The past years have highlighted the importance of electoral discipline; the difficult task of ensuring that elected officials in the DSA properly represent the organization. To do so, they must be cadre members—actively participating in its operations and following its resolutions, rather than merely being members on paper only, who are nominally affiliated but fail to engage with their chapter or adhere to the DSA platform. This problem is congruent with the perception by these officials that the DSA is just one of many avenues for endorsements, rather than a pre-party formation. It is addressed by the continued growth of the organization and its caucuses, who unanimously desire to see members in good-standing like Rashida Tlaib or Zohran Mamdani push for the DSA line, even if differences in the strictness of discipline exist.

The growth of the DSA in cadre membership makes it increasingly unignorable as an electoral constituency and as the groundwork for anti-establishment change. In recent years, the DSA’s endorsement standards have tightened because of factional pressure, causing the dual effect of making endorsements more valuable and ensuring officials actively have to seek to gain it. Aligning themselves within the DSA’s factional scene is not and will never be a requirement for officerholders to be cadre members, but their participation in the institutions they influence is imperative.
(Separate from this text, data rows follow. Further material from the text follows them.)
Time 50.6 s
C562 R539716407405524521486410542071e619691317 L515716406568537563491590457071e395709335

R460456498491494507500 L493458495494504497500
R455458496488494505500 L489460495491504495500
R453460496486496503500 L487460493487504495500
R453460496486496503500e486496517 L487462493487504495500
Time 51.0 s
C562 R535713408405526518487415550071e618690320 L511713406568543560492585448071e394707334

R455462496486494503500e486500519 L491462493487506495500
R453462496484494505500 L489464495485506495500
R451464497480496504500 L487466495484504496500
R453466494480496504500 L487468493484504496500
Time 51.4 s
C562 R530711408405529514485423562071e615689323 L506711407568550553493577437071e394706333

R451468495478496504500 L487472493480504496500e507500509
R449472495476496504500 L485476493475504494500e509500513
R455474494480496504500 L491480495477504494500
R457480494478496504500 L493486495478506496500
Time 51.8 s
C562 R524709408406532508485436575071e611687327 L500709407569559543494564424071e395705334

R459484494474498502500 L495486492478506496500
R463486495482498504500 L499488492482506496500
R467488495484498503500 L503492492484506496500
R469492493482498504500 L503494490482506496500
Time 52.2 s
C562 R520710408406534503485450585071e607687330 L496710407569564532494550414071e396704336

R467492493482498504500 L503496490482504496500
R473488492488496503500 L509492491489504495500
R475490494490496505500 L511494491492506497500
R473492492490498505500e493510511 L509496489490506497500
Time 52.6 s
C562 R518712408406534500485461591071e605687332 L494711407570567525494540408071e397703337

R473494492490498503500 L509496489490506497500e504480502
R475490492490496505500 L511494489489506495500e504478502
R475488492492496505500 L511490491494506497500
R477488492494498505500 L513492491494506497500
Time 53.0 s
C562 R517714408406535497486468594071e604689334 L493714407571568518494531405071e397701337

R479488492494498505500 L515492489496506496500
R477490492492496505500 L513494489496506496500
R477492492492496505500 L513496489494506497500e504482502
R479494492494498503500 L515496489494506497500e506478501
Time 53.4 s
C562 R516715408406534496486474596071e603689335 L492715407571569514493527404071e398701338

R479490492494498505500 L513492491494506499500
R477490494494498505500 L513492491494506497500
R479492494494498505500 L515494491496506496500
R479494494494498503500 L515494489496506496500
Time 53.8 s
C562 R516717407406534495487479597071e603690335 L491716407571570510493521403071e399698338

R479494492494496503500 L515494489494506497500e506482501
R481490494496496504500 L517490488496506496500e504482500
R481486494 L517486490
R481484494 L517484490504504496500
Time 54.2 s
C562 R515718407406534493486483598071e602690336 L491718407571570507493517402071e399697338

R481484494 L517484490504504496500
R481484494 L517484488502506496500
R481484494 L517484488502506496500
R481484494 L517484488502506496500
In this article I have referred to the DSA as more than a political organization but a party; despite it not being registered as one under federal law and that its candidates run as either Democrats or Independents in general elections. Yet compared to the pre-existing Republican and Democratic parties, the DSA is far more structured as an actual political party, by any reasonable definition of the word. The DSA has membership initiation and standards, functional internal communications, clearly written bylaws, collaboratively-determined programmatic objectives. Its NPC is a directive, active decision-making body, chosen by democratic processes in stark contrast to the arcane systems which determine the relatively powerless leadership of the RNC and DNC. The two major parties are anatomically far closer to simply being ballot lines and vehicles for perpetually conflicting bourgeois interests. Their factional struggles- far more brutal and divisive than anything in the DSA- manifest outside of defined groups and through primary battles in elected offices. No matter what it is legally considered as, the Democratic Socialists of America is, by all means, a revolutionary party.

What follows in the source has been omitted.